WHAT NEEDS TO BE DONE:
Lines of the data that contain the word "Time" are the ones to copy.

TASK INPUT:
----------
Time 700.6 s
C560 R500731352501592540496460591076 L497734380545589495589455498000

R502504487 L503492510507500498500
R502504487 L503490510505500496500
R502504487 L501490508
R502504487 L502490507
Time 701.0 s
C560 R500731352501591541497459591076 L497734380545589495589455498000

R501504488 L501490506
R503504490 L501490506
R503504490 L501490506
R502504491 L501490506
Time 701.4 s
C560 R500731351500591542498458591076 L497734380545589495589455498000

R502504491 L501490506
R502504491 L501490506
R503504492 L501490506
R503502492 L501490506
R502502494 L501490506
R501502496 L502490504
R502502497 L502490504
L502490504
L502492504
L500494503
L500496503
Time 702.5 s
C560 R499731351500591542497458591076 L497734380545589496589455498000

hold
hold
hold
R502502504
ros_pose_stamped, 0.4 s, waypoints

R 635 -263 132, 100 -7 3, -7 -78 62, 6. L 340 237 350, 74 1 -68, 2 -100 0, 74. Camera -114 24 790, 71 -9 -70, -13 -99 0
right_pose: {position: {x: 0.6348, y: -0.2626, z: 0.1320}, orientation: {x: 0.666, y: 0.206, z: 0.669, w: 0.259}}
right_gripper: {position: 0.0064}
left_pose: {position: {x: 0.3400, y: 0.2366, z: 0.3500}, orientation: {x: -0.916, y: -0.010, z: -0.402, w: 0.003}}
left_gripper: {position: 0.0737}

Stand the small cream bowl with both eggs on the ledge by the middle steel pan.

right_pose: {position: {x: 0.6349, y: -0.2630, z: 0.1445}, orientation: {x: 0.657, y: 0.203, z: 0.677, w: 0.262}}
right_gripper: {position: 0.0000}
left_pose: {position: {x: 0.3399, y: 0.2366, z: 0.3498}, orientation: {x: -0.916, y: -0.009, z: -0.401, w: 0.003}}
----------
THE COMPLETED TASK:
Time 700.6 s
Time 701.0 s
Time 701.4 s
Time 702.5 s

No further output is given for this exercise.